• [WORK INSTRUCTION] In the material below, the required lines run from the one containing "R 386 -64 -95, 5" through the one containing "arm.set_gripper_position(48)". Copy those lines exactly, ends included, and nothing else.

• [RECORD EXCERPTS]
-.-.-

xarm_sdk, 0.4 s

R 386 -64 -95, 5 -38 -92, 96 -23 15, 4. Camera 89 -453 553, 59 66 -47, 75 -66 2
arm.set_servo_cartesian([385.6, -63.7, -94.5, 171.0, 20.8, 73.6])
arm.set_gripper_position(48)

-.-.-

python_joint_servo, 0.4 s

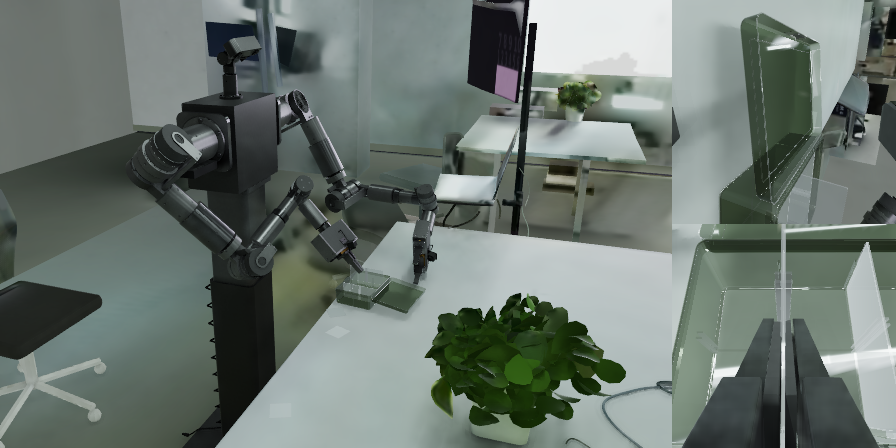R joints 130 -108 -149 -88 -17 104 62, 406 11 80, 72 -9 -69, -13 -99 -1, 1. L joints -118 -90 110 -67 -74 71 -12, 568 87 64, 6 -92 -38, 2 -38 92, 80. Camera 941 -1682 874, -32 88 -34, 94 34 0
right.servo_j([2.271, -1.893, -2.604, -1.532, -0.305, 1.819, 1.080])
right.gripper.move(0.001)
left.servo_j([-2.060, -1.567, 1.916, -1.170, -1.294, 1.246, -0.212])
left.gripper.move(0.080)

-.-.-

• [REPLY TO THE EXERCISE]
R 386 -64 -95, 5 -38 -92, 96 -23 15, 4. Camera 89 -453 553, 59 66 -47, 75 -66 2
arm.set_servo_cartesian([385.6, -63.7, -94.5, 171.0, 20.8, 73.6])
arm.set_gripper_position(48)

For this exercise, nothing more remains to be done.